Lawler v. State

164 S.W.2d 850 | Tex. Crim. App. | 1942

Lead Opinion

The offense is driving an automobile upon a public highway while under the influence of intoxicating liquor; the punishment, a fine of $100.00.

Bill of exceptions No. 1 complains because of the voluntary statement of the witness McKenzie, after he had testified that he saw an automobile being driven in an erratic manner that ran into some people on the street, at the time and place set *560 forth in the information, and that when said automobile was stopped he saw appellant, who appeared to be dazed and slumped over the steering wheel; the man was definitely staggering when helped out of the car, and his breath smelled like whisky. The witness then volunteered the statement, so the bill shows: "All I know is I saw a drunk man that night." We think this statement evidently refers to the condition of appellant as he was taken from the automobile by the witness and officers, two of whom also testified as to the drunken condition of appellant. We see no error reflected therein.

An exception is taken to the fact that the jury first returned a verdict in which it was said that: "We, the jury, find the defendant guilty, and should be fined $100.00 and court costs," and to the court's directing them to change the verbiage thereof to mean what they intended to find, and they then merely amended their verdict to say: "We, the jury, find the defendant guilty and assess fine of $100.00 and court costs."

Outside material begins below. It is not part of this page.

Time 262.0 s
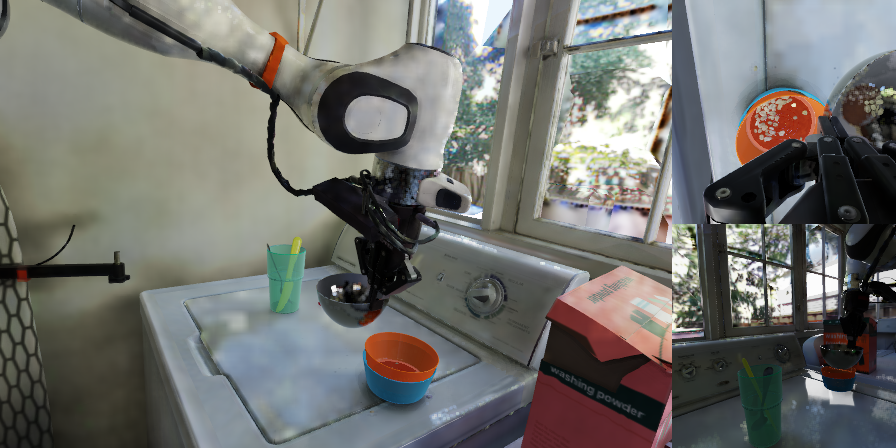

This last verdict was evidently what the jury meant by their first verdict, and the trial court was within its rights when he refused to receive the first verdict; and though we think the first verdict was sufficiently clear to show what was meant thereby, the court's action in having the same corrected was not erroneous. See Branch's P. C., p. 333, Sec. 651.

It was not necessary that the jury should have been told by the court to include in their verdict of guilt, if such be found, the item of costs, such always following a verdict of guilt; nevertheless such an instruction we do not think evidences any error.

We think that no error is presented by the record, and the judgment is affirmed.

ON MOTION FOR REHEARING.






Addendum

Appellant, in his motion, strenuously insists that we erred in holding the evidence sufficient to sustain the judgment. We have again reviewed the statement of facts but remain of the opinion that the proof is sufficient to show that appellant was drunk on the night in question and while so intoxicated operated *561 an automobile on Chaparral Street in the City of Corpus Christi as charged in the information.

He next claims that the witness, R. E. McKenzie, was permitted to express his opinion that appellant was drunk, without stating any facts upon which to base the same. We find that appellant is laboring under a false impression. The record shows that McKenzie testified:

"I noticed a car which seemed to be pulling out from the curb in front of me and I cut my speed down. * * * I saw the car ahead of me run into the persons in the street. * * * The car ahead of me had proceeded across the intersection and stopped about a quarter of the way down the block. I helped put the injured woman into the ambulance and then went to where the car was parked. I helped take a man out of the car. He appeared to be dazed and was slumped over the steering wheel. * * * He was the same man who is the defendant in this case and is sitting in the court room. The man's breath smelled like whisky."

In our opinion, this justified the conclusion that appellant was drunk. However, there is evidence from other sources that his breath carried the odor of whisky; that he staggered and weaved when he got out of the car; and a bottle containing whisky was found in his car.

All other matters re-urged have been carefully considered by us and deemed to be without merit.

The motion for rehearing is overruled.

The foregoing opinion of the Commission of Appeals has been examined by the Judges of the Court of Criminal Appeals and approved by the Court.